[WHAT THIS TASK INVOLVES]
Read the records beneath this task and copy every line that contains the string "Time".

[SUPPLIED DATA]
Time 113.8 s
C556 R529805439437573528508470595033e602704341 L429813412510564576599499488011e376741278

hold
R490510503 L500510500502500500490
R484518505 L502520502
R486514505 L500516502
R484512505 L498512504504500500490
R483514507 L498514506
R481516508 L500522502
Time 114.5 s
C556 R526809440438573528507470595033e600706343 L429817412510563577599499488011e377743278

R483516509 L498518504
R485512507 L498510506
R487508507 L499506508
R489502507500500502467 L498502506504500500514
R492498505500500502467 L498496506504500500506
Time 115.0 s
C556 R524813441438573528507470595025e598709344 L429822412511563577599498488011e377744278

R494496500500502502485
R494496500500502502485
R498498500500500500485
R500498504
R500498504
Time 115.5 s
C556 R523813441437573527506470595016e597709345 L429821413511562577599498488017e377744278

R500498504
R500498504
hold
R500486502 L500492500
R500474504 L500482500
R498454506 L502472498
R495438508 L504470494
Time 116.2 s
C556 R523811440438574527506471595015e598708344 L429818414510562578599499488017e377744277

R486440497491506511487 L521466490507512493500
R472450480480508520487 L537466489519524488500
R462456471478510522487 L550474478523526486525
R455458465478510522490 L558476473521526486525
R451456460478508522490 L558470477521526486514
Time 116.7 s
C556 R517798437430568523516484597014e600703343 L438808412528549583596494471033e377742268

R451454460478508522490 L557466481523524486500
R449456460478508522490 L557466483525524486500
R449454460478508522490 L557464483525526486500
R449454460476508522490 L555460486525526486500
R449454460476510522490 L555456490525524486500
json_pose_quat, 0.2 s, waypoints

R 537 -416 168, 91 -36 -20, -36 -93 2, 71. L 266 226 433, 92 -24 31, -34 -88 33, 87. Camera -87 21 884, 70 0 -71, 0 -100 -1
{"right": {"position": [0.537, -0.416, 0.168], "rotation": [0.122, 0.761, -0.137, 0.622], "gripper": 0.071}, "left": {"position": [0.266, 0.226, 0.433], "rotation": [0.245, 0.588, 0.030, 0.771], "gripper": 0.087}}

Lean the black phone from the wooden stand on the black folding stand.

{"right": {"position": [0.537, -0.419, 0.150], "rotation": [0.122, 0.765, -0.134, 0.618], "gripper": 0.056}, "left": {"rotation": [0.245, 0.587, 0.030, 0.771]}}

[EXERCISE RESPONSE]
Time 113.8 s
Time 114.5 s
Time 115.0 s
Time 115.5 s
Time 116.2 s
Time 116.7 s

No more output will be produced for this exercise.